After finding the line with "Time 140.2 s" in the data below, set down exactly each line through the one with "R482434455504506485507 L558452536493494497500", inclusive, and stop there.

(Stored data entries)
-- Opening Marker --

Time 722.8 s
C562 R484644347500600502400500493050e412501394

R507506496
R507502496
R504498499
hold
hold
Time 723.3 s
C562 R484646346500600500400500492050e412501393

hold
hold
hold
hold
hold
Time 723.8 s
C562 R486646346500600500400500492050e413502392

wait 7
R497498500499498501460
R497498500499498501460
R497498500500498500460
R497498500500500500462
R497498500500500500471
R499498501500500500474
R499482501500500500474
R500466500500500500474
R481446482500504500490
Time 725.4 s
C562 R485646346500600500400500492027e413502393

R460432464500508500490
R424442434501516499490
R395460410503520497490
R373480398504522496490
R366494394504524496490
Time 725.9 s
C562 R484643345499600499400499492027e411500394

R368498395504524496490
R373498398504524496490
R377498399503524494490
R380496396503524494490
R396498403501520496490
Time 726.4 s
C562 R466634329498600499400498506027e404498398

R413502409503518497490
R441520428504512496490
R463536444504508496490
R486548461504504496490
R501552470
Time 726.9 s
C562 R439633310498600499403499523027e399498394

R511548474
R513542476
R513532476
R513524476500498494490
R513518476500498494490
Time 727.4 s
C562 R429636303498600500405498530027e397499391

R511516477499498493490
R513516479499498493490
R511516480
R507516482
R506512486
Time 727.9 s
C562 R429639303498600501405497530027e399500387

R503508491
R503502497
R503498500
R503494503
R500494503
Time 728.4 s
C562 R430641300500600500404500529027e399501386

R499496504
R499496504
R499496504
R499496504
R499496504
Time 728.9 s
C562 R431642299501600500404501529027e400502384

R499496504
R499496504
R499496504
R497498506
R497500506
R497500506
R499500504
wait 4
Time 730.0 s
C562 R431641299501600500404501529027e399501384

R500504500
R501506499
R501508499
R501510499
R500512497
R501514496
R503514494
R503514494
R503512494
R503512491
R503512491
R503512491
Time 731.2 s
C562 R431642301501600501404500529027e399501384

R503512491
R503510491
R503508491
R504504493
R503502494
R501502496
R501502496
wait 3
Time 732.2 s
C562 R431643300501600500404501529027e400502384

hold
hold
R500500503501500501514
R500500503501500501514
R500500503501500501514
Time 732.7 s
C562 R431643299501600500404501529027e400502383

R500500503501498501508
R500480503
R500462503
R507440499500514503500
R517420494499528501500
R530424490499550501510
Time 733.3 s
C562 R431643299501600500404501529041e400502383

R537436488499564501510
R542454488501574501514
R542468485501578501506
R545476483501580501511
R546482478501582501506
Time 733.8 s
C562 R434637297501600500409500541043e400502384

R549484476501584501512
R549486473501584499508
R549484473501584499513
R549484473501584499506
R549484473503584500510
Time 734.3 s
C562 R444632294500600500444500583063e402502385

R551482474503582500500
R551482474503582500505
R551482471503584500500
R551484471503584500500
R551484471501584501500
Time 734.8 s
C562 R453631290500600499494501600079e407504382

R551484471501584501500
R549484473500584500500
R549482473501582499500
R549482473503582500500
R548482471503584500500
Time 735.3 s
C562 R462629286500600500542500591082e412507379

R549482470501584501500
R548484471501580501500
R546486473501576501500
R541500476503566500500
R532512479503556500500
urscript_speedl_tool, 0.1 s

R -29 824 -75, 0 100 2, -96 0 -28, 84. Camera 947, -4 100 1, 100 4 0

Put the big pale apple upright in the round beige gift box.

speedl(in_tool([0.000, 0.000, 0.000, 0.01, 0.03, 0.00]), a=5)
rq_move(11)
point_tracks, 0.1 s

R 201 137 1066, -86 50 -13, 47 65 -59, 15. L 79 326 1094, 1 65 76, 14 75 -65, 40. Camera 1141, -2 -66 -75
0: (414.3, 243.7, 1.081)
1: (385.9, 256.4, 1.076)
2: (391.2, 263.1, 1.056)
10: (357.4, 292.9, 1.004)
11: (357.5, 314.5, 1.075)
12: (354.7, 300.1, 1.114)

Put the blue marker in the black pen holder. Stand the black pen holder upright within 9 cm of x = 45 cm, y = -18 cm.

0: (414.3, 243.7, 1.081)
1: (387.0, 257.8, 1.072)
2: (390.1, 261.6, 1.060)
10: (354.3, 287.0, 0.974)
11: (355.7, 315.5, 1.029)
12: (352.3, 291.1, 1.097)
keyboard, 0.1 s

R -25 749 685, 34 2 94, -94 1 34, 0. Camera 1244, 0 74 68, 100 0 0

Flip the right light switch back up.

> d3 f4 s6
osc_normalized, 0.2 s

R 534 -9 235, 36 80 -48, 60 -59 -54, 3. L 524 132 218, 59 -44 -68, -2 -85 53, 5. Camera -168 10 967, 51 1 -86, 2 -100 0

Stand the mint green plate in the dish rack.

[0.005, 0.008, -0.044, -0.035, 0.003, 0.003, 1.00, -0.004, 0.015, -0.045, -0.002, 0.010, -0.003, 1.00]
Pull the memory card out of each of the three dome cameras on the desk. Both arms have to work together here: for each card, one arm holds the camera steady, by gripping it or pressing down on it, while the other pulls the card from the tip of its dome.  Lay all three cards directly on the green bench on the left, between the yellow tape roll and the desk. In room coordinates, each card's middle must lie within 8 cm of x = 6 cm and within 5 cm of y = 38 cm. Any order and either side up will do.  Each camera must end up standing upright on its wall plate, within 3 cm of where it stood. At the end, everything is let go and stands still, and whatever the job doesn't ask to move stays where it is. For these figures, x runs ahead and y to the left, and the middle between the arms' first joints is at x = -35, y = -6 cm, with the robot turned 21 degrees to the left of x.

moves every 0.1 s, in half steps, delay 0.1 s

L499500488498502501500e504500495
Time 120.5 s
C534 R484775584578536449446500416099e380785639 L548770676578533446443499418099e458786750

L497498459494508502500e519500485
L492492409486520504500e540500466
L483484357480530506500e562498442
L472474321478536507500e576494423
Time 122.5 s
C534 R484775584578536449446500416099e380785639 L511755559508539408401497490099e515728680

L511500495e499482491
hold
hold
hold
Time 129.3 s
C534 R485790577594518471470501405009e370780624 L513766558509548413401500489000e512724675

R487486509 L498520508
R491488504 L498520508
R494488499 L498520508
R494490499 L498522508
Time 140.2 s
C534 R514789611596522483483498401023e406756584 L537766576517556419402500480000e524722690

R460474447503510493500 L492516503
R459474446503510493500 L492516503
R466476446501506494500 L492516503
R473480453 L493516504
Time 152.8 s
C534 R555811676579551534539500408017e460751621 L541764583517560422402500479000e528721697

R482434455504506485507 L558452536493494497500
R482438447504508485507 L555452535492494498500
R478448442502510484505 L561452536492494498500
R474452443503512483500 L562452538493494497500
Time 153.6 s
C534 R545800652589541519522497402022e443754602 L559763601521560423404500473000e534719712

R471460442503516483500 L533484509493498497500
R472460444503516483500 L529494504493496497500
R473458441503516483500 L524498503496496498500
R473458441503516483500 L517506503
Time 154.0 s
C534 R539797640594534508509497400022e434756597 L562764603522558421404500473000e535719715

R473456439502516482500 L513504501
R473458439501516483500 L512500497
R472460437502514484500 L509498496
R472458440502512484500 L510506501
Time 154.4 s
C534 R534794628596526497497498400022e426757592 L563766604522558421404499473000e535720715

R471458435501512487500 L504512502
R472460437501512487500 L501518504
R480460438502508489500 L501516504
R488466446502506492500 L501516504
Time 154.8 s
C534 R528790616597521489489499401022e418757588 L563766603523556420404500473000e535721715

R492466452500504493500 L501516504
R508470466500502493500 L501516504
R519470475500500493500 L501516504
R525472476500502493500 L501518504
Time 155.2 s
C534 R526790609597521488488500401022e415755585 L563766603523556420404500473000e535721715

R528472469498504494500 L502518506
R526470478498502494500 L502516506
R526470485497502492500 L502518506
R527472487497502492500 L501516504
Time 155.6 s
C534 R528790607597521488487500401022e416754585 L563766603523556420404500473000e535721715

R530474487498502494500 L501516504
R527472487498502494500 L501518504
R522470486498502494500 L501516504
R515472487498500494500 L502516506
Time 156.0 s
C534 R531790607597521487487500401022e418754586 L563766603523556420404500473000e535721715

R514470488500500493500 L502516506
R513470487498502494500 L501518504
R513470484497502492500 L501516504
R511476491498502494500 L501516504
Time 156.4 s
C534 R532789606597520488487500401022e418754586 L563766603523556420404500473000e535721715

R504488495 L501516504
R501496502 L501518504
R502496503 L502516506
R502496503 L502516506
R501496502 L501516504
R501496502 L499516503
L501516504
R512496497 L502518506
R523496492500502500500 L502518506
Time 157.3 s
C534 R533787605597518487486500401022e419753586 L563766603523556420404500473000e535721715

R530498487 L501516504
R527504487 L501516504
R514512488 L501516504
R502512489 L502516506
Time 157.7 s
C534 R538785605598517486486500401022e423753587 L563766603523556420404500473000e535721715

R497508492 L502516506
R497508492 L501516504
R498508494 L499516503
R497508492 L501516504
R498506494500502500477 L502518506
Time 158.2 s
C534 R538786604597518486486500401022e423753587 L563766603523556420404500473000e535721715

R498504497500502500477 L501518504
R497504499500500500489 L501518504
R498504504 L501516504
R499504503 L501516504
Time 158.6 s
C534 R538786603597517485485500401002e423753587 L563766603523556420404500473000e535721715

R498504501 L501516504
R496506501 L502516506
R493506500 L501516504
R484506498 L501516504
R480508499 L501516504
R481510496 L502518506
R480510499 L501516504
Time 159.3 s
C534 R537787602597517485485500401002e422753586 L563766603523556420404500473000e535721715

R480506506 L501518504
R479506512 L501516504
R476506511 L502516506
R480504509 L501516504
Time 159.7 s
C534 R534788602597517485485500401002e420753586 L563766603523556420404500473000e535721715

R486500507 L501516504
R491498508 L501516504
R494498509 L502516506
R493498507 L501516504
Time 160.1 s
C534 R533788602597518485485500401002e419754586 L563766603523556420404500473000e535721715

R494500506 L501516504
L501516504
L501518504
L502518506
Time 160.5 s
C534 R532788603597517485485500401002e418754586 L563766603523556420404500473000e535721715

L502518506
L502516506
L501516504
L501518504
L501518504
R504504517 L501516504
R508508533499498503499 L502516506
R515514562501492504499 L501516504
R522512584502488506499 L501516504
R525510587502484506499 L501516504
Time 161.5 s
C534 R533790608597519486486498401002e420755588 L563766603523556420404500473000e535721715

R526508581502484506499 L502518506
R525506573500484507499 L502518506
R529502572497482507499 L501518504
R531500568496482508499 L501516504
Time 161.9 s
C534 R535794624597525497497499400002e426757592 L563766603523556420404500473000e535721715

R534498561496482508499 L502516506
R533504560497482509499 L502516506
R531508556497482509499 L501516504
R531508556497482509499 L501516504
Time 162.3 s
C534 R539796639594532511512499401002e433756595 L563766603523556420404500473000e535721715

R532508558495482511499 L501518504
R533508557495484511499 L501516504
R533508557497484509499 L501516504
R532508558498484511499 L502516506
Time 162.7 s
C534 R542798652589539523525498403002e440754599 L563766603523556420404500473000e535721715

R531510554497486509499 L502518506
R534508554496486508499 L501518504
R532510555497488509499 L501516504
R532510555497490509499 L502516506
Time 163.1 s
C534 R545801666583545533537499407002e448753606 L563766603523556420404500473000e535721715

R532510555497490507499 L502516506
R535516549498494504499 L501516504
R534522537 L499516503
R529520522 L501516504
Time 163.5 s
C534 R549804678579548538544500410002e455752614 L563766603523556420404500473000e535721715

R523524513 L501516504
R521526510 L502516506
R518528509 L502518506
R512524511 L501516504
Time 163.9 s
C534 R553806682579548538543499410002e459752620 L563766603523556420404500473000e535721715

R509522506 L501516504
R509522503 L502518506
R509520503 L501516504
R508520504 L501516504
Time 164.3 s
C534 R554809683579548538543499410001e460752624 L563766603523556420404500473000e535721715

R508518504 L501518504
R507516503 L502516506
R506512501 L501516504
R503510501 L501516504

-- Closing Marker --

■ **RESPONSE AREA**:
Time 140.2 s
C534 R514789611596522483483498401023e406756584 L537766576517556419402500480000e524722690

R460474447503510493500 L492516503
R459474446503510493500 L492516503
R466476446501506494500 L492516503
R473480453 L493516504
Time 152.8 s
C534 R555811676579551534539500408017e460751621 L541764583517560422402500479000e528721697

R482434455504506485507 L558452536493494497500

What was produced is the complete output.